Introduction

June 05, 2021

So you've just finished generating the abstract syntax tree for your language, and you want to implement some kind of type inference. Or maybe you're fascinated by the scarce amount of type annotations you need in a language like Haskell or Rust and you want to know how it works. You search around but all you can find are tutorials using functional languages that you struggle to understand or notation heavy research papers that you feel you need a master’s degree to even read.

This series is for you.

But first, what is a type system?

Let's clear up some misconceptions you may have. There are many type systems used across a multitude of programming languages. At its core, a type system is, by definition, a set of formal mathematical rules that specify what type a variable or expression is given some information we have about the program. Consider this code you might find in a C program:

int index;

If we were to write down C's type system on paper, we might have a rule that informally states:

If we see a variable declaration with the word int written in front of it, the type of that variable is int.
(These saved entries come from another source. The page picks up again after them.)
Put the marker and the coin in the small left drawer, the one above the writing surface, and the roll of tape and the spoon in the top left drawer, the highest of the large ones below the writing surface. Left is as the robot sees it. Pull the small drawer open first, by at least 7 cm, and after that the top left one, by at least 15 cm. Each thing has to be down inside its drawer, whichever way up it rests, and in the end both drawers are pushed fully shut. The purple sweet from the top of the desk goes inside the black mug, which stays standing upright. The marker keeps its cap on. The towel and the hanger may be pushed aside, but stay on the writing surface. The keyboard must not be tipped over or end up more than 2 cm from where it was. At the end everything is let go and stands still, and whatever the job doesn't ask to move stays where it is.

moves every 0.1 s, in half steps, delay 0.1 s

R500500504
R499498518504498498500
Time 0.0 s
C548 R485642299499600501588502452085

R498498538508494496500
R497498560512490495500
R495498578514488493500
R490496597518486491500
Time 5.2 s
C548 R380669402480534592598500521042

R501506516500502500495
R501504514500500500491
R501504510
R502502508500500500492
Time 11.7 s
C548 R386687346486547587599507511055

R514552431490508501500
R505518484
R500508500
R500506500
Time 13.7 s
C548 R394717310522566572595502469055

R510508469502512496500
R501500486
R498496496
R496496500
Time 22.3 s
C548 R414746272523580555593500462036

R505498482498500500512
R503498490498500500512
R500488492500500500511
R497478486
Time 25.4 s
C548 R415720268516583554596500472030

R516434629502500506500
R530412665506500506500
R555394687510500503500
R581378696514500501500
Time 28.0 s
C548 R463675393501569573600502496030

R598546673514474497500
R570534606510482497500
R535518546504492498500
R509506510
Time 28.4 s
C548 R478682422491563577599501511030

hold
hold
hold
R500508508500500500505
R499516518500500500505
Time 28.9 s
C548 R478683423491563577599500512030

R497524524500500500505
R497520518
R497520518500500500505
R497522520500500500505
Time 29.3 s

At first glance, this looks like an absolutely useless rule. But note carefully the two different meanings of int. The first time it's used, it's referring to the syntax int (what we literally see in our code). The second time it's used, it's referring to the type int (something a type checker can understand).

Here's another example written in C++:

auto flag = true;

Here we might see a rule stating:

If we see a variable initialization with the word auto written in front of it, the type of the variable is the type of the expression it's assigned to.

We can imagine how changing or adding new rules can result in wildly different and unique type systems. Of course, some rules (and by extension, type systems) make more sense than others. As a simplistic example, it wouldn't make sense to have a rule stating: the expression true has the type float (unless of course, you're trying to prank someone). As such, the design of useful and practical rules and type systems is an active area of research.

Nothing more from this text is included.